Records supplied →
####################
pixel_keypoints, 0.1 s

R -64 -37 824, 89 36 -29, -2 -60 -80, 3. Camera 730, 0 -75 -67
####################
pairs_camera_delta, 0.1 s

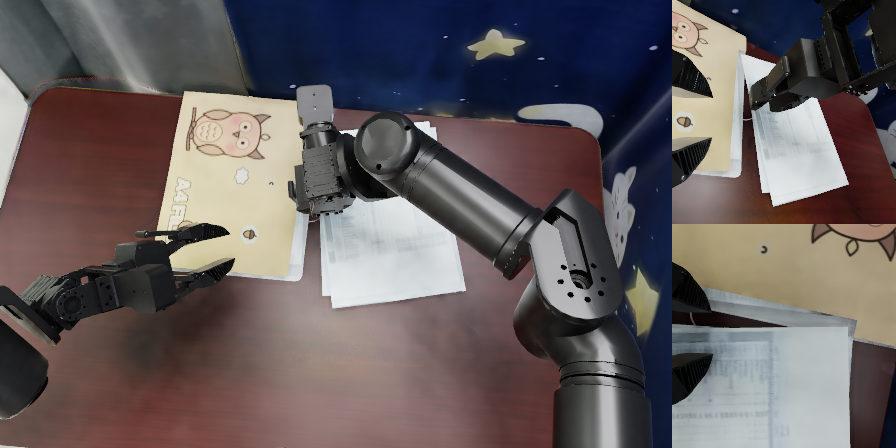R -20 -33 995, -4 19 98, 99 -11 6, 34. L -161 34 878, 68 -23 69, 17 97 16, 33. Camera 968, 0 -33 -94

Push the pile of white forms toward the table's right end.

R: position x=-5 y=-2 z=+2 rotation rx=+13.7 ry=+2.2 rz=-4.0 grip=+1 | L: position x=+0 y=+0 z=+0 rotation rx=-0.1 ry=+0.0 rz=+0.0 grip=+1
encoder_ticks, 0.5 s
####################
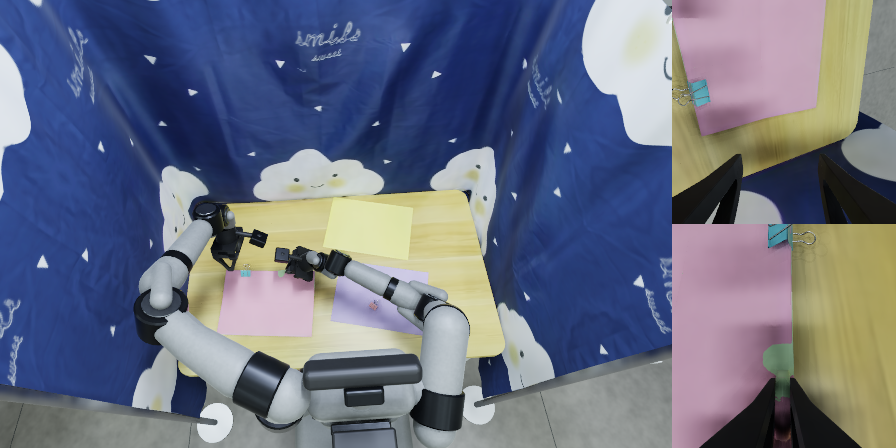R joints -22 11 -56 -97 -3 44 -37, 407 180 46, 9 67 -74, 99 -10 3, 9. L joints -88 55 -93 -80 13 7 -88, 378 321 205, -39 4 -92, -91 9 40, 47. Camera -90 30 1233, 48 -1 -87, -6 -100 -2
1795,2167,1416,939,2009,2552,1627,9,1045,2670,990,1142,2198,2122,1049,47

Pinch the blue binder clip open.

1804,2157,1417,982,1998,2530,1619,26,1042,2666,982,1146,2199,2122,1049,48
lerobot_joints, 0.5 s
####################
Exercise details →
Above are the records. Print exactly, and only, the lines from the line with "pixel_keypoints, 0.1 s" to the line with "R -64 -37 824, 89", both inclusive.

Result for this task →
pixel_keypoints, 0.1 s

R -64 -37 824, 89 36 -29, -2 -60 -80, 3. Camera 730, 0 -75 -67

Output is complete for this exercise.